E l’Oracolo di Omaha cosa prevede?

Il New York Times ci aggiorna sull’ex più ricco uomo del mondo (oggi numero 2 dietro il suo amico Bill Gates):

Warren E. Buffett segue due regole cardinali negli investimenti. Regola No. 1: Mai perdere soldi. Regola No. 2: Mai dimenticare la Regola No. 1.

Orbene un sacco di vecchie regole sono finite nella spazzatura quando la crisi finanziaria ha colpito anche l’Oracolo di Omaha.

A 79 anni Buffet sta venendo fuori dal peggior anno della sua lunga, leggendaria carriera. Sulla carta ha perso personalmente circa 25 miliardi di dollari durante il panico finanziario del 2008, abbastanza da costargli il titolo di uomo più ricco del mondo.

Eppure poche persone dentro o fuori Wall Street hanno capitalizzato la crisi più abilmente di lui. Dopo aver consigliato Washington di salvare l’industria finanziaria nazionale ed aver sollecitato gli Americani a comprare azioni mentre il mercato annaspava, ci si è tuffato lui stesso. Buffet ha approfittato di un mercato disastrato — come pure di tutti quei salvataggi finanziati dai contribuenti — tanto da mettere al sicuro la sua fama di uno dei più grandi investitori di ogni tempo.

Quando tanti altri lo scorso autunno scappavano impauriti, Buffet ha investito miliardi in Goldman Sachs — facendo di gran lunga un miglior affare di Washington. Poi ha rischiato altri miliardi in General Electric. Mentre non hanno mai salvato direttamente Buffet, i contribuenti salvavano alcune delle sue scelte azionarie. Goldman, American Express, Bank of America, Wells Fargo, U.S. Bancorp — tutte hanno ricevuto un aiuto pubblico di cui in ultima istanza hanno beneficiato gli azionisti privati come Buffet.

Buffett ci ha preso così bene — almeno, finora, sembra l’abbia fatto — che il suo guadagno potrebbe essere enorme. Ma ora, solo un anno dopo che la crisi ha colpito, sembra essere preoccupato che il più forte mercato azionario potrebbe vacillare di nuovo. Dopo aver comprato con tanta audacia quando in tanti vendevano i loro asset, la sua holding, Berkshire Hathaway, si tira indietro, comprando meno azioni e investendo invece sul debito corporate e governativo. E Buffet avverte che l’economia, sia pure in miglioramento, rimane profondamente in sofferenza.
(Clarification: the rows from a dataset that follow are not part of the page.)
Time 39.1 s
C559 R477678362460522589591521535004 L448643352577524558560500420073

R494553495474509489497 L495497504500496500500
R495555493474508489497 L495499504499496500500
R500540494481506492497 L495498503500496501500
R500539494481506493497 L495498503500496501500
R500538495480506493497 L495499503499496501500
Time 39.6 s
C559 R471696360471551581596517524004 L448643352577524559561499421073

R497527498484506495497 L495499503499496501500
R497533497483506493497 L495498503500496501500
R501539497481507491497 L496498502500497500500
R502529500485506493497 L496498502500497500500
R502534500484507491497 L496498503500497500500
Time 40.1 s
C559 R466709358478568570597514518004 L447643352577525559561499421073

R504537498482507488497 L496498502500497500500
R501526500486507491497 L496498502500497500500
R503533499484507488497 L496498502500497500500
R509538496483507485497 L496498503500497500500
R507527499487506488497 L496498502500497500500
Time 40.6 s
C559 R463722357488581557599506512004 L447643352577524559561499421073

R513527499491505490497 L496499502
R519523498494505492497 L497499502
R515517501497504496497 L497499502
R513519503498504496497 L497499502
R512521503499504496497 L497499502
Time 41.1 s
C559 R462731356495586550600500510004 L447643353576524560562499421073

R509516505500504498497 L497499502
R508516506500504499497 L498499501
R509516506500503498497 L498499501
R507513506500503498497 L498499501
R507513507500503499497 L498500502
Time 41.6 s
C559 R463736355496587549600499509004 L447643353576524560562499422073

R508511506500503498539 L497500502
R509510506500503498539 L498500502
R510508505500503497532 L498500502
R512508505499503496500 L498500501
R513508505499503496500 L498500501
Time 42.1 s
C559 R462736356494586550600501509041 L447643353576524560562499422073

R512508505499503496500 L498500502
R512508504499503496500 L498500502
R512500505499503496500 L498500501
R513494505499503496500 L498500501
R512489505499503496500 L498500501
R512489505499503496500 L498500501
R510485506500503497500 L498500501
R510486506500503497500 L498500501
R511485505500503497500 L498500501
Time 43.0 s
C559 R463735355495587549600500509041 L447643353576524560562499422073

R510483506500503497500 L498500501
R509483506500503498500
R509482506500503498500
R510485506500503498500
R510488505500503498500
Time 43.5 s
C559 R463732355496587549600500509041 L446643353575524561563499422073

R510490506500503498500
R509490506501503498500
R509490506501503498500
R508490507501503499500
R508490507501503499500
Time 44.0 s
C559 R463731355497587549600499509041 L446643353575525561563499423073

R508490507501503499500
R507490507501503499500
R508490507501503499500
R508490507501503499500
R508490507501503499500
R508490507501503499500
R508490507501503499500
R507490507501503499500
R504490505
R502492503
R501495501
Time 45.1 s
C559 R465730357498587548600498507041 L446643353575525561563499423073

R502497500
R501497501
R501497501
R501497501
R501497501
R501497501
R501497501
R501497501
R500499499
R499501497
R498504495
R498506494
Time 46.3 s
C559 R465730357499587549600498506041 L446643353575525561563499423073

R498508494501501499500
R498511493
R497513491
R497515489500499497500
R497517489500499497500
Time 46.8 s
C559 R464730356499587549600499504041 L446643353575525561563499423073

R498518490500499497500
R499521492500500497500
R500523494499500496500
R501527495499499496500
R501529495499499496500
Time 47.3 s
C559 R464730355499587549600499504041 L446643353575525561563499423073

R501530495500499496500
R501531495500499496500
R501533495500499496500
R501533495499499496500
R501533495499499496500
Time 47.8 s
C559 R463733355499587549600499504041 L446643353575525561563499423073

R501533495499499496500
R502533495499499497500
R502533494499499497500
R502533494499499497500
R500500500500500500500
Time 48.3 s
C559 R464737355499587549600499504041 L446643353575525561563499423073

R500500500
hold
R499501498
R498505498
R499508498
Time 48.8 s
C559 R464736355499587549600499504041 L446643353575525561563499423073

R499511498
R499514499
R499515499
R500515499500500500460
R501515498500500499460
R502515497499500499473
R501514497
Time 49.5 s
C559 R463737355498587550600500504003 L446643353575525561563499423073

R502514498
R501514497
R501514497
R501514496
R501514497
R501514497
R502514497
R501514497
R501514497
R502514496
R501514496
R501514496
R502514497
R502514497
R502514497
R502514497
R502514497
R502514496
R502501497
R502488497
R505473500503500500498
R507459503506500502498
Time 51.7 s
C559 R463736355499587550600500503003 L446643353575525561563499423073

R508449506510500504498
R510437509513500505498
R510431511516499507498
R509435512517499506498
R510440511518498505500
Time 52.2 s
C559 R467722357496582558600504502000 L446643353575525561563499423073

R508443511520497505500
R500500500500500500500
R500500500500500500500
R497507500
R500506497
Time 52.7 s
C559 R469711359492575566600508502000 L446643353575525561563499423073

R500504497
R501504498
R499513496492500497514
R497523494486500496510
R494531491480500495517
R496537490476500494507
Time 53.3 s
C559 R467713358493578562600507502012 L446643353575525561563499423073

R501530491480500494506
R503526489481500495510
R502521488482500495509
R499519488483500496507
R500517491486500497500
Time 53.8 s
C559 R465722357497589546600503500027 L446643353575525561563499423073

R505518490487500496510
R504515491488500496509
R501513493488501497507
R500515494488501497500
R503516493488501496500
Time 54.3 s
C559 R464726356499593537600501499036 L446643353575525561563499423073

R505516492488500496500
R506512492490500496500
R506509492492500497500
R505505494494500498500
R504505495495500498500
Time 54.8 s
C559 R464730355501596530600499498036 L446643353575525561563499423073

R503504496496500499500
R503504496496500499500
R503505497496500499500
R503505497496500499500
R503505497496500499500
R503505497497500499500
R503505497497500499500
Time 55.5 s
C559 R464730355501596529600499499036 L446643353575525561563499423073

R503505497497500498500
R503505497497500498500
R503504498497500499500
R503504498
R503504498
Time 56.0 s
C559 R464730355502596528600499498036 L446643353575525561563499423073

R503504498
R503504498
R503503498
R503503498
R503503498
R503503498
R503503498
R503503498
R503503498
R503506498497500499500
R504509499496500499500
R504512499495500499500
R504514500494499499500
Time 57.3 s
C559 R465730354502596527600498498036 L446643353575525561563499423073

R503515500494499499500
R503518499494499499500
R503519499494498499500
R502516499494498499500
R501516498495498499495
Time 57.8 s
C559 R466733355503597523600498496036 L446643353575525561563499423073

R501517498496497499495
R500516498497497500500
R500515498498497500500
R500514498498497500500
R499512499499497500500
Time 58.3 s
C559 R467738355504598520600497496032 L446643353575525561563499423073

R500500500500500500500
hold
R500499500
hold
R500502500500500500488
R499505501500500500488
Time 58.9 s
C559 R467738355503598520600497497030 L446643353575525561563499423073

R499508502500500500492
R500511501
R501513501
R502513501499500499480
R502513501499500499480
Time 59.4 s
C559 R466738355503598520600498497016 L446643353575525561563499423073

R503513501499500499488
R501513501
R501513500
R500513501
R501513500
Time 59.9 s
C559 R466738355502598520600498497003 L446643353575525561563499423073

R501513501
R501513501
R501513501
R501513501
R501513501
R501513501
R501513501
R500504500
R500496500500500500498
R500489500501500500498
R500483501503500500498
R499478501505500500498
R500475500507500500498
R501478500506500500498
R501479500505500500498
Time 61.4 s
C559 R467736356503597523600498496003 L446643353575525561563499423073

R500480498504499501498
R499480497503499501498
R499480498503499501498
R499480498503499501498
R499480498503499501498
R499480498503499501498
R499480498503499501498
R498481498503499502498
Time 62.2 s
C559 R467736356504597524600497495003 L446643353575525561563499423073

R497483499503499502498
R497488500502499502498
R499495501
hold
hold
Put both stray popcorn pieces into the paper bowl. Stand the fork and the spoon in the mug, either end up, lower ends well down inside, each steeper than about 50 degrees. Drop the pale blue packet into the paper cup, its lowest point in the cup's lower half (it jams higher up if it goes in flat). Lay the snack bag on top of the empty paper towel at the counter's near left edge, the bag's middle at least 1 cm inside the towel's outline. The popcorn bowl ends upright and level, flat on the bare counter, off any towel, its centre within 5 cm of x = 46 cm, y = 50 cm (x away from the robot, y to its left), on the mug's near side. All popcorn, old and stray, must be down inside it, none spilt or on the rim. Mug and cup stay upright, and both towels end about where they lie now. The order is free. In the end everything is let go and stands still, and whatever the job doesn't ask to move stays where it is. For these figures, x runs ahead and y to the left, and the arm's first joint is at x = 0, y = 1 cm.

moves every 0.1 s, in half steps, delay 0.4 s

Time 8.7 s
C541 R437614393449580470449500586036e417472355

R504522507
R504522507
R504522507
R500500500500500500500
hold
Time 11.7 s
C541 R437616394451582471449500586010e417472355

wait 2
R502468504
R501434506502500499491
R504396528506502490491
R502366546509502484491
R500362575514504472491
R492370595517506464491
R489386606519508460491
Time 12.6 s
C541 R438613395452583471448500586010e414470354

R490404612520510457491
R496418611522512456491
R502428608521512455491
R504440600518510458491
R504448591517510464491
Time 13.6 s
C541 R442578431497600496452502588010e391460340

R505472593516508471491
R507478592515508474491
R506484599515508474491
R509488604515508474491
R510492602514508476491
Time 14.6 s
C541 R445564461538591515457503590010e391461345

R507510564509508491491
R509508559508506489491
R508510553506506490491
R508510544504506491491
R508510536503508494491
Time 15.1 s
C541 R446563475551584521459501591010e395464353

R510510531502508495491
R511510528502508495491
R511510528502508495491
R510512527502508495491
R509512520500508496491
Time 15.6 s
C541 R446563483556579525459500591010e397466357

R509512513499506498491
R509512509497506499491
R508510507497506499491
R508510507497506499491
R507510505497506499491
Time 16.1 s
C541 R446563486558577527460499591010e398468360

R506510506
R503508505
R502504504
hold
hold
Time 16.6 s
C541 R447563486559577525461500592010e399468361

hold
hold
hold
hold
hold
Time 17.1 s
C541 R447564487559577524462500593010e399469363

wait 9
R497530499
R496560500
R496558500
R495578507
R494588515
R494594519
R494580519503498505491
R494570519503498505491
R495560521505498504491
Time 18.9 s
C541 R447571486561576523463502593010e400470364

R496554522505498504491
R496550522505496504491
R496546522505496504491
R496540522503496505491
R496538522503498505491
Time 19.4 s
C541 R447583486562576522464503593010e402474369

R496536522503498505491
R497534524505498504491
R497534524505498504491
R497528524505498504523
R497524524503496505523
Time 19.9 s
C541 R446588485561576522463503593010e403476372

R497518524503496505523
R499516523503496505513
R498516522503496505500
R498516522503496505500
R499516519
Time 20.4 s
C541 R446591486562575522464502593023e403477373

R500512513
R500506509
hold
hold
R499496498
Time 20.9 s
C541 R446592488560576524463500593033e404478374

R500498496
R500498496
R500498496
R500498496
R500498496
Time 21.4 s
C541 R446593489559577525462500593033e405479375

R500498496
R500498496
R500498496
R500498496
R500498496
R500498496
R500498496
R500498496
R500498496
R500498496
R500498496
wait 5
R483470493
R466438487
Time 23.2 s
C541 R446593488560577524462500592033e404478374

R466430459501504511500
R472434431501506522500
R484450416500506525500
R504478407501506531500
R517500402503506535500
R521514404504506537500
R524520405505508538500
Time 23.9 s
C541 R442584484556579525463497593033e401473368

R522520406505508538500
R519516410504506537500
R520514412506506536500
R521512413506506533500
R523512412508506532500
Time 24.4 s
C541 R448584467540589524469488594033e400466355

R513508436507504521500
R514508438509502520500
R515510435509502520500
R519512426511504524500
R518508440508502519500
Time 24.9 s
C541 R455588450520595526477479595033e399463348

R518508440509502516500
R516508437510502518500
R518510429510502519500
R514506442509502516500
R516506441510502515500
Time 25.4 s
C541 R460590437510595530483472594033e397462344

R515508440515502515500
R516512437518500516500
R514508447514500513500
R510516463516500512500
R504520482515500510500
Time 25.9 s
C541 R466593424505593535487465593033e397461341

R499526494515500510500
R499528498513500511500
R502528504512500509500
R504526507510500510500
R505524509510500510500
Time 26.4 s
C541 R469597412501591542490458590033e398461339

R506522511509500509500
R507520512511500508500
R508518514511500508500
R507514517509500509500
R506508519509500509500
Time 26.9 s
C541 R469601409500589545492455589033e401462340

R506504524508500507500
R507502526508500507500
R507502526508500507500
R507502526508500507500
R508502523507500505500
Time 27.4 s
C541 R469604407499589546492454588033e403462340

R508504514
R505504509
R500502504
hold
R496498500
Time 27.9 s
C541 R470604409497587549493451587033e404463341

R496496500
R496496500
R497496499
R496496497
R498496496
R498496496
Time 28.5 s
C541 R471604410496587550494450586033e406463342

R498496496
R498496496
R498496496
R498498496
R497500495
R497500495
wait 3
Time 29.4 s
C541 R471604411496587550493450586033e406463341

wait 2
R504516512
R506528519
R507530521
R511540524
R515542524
“Non siamo ancora fuori dai guai”, ha detto Buffet la scorsa settimana in un’intervista, nella quale rifletteva sulle lezioni degli ultimi 12 mesi. “Dobbiamo far riprendere un’economia balbettante in modo che funzioni come dovrebbe”.

Tuttavia Buffet non sembrava così traumatizzato dalla rievocazione di quello che una volta definì come l’equivalente finanziario di Pearl Harbour. (Un guadagno netto stimato 37 miliardi di dollari sarebbe un balsamo per la psiche di chiunque).

Colpi di sole

Al New York Times un redattore economico deve aver preso un colpo di sole prima di scrivere questo articolo, in cui si dice che con la restituzione da parte delle grandi banche dei soldi per i salvataggi, il governo USA (e quindi i suoi contribuenti) vedono addirittura arrivare dei profitti:

The government has taken profits of about $1.4 billion on its investment in Goldman Sachs, $1.3 billion on Morgan Stanley and $414 million on American Express. The five other banks that repaid the government — Northern Trust, Bank of New York Mellon, State Street, U.S. Bancorp and BB&T — each brought in $100 million to $334 million in profit.

A casa mia se investo 100 direbbero che ho avuto un profitto se riavessi indietro 100 più almeno un piccolo guadagno altrimenti mi correrebbero dietro con il forcone se di quell’investimento recuperassi solo il 10%. Se guardate infatti la tabella (cliccateci sopra per ingrandirla) i fondi del TARP restituiti ammontano a circa 70 miliardi. E gli altri 630 elargiti dal governo tramite il TARP, il fondo di salvataggio delle banche, dove sono finiti?

Inoltre dalla stessa tabella notiamo tra i debitori che devono ancora rifondere gli aiuti ricevuti (115 miliardi) ci sono i tre grandi gruppi Citigroup, Bank of America e Wells Fargo. I contribuenti americani rivedranno mai quei soldi? Senza dimenticare le altre migliaia di miliardi spesi, prestati, emessi o comunque consumati per sostenere il sistema finanziario in quella che verrà ricordata come la più grande operazione di socializzazione delle perdite nella storia del pianeta.